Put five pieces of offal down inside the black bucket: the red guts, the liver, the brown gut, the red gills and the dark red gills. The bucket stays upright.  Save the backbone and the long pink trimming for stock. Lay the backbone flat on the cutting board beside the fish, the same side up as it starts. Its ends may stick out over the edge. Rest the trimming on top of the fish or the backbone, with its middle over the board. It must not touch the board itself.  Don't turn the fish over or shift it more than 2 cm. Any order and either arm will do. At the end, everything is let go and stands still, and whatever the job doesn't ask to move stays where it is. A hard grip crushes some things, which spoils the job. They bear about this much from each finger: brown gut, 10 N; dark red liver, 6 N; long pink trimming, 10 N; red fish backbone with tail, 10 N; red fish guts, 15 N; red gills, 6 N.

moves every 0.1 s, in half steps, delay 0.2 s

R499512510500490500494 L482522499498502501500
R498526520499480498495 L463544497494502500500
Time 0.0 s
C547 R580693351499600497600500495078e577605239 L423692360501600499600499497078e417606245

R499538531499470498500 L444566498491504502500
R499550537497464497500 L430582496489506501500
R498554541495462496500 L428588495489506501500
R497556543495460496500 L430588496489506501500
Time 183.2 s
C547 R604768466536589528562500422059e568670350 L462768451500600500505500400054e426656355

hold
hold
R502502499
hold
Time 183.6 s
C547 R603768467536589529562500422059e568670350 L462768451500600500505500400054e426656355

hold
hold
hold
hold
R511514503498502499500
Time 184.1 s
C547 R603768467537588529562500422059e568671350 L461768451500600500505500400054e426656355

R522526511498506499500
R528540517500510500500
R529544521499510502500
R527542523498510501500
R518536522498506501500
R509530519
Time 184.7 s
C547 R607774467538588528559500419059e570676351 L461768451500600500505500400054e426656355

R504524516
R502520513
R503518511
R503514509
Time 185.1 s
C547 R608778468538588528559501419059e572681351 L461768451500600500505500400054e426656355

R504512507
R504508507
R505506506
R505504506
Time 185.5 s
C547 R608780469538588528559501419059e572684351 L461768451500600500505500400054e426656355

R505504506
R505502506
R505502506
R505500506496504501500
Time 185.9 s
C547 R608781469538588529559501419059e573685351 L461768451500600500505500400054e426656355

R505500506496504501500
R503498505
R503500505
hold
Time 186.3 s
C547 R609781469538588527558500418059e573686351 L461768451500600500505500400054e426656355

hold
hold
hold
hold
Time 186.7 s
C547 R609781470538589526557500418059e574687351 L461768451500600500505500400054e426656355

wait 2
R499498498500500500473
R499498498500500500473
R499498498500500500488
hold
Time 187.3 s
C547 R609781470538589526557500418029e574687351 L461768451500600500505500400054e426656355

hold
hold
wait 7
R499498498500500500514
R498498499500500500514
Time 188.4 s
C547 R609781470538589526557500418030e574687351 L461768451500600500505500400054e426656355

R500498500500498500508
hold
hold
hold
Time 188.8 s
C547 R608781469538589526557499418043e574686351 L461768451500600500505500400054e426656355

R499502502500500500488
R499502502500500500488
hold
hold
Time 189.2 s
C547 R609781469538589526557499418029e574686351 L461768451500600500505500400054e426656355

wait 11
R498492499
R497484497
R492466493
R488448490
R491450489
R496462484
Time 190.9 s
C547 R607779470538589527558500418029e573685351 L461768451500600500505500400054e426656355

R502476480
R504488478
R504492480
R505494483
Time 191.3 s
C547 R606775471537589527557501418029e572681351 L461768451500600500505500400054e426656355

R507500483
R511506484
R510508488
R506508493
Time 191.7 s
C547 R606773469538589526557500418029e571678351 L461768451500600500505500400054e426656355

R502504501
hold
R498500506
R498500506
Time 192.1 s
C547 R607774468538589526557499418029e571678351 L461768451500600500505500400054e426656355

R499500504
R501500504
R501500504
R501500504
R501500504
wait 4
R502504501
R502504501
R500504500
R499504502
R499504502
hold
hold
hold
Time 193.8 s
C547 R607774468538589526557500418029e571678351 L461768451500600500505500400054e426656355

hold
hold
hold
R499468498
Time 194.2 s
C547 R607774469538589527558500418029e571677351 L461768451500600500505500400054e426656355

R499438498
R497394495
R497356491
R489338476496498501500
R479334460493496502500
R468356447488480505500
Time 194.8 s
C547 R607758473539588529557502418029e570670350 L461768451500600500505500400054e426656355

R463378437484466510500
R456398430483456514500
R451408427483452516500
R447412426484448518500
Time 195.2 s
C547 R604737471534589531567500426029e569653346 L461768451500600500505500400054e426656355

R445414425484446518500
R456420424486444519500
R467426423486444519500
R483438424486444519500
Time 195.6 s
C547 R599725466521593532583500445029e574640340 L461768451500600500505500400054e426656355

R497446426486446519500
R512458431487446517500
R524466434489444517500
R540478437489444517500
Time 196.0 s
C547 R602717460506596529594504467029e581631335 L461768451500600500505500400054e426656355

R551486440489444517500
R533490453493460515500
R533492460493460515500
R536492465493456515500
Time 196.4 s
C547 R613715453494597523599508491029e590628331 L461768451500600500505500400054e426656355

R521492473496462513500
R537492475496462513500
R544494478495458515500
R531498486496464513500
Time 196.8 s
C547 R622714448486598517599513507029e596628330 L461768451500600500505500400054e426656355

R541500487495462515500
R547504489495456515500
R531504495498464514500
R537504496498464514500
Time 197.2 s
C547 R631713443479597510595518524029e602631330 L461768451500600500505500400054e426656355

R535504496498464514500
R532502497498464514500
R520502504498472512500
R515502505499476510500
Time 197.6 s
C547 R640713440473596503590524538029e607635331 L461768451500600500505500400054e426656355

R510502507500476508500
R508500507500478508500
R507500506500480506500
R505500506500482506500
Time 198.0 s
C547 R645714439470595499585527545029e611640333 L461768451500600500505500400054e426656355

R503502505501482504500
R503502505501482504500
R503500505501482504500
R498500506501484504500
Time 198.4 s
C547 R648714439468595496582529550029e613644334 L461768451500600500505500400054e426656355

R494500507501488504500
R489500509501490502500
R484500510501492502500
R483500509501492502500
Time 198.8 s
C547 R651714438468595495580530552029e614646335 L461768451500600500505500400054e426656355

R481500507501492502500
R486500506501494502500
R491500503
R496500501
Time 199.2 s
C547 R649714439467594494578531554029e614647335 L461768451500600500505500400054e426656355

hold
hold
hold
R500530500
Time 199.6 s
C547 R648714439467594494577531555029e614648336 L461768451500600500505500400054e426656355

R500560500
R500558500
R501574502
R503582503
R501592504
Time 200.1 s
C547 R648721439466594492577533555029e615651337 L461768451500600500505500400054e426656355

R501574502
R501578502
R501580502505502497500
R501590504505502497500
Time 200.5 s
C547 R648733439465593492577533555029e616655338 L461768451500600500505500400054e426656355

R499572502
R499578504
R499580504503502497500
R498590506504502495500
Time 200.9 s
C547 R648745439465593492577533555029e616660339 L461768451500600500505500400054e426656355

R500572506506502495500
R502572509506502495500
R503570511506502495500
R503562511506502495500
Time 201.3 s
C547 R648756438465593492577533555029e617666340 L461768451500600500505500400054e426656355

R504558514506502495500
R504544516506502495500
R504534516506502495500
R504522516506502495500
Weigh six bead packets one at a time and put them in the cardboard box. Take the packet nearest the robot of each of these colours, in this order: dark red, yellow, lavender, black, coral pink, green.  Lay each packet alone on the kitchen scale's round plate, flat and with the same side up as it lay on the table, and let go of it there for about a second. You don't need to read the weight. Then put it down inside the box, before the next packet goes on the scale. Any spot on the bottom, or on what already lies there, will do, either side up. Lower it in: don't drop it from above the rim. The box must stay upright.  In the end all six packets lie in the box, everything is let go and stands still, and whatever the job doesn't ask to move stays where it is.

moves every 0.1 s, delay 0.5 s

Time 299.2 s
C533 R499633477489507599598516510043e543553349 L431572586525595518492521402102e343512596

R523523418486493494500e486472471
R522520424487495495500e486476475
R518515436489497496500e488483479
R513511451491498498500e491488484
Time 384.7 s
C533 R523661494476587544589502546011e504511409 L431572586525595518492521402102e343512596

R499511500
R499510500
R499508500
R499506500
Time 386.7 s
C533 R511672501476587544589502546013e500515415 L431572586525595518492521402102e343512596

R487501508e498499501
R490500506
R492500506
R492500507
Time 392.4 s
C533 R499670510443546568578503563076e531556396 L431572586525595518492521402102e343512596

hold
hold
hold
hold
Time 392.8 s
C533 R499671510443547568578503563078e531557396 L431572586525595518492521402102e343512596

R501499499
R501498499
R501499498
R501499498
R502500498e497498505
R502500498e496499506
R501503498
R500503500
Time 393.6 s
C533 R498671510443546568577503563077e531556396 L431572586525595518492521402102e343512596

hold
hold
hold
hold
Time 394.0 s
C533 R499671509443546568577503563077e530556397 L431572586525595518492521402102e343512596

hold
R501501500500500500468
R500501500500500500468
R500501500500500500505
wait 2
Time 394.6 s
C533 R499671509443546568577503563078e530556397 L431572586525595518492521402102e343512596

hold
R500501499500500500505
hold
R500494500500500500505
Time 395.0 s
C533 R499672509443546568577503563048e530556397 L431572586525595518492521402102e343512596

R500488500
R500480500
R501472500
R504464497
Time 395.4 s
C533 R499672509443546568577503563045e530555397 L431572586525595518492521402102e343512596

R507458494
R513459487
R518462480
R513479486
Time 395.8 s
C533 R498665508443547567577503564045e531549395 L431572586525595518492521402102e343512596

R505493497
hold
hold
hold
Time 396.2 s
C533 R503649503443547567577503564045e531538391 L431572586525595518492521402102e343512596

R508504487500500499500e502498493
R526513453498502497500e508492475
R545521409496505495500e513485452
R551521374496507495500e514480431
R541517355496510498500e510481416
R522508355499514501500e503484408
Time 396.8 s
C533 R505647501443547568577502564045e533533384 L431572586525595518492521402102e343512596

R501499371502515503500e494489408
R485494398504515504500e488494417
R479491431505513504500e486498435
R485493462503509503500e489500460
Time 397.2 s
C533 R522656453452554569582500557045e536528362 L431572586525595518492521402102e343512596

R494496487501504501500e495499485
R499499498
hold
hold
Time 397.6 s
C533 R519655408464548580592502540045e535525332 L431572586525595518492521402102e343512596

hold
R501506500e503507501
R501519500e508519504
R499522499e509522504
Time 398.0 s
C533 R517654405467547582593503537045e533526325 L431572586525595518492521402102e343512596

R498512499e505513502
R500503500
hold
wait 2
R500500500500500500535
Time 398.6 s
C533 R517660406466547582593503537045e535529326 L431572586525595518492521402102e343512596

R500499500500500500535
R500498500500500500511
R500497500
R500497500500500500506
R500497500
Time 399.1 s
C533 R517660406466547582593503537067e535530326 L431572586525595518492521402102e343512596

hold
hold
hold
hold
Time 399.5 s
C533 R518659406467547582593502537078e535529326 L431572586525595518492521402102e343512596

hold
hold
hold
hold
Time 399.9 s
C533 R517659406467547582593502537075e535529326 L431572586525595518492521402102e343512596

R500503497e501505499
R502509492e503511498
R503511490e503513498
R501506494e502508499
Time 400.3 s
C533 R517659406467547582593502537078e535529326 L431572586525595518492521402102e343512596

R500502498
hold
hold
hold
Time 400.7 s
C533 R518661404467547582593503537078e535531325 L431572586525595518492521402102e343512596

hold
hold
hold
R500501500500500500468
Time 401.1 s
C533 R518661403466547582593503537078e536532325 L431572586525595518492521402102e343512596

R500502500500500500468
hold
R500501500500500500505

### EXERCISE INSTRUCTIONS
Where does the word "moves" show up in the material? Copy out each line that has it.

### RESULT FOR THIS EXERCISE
moves every 0.1 s, in half steps, delay 0.2 s
moves every 0.1 s, delay 0.5 s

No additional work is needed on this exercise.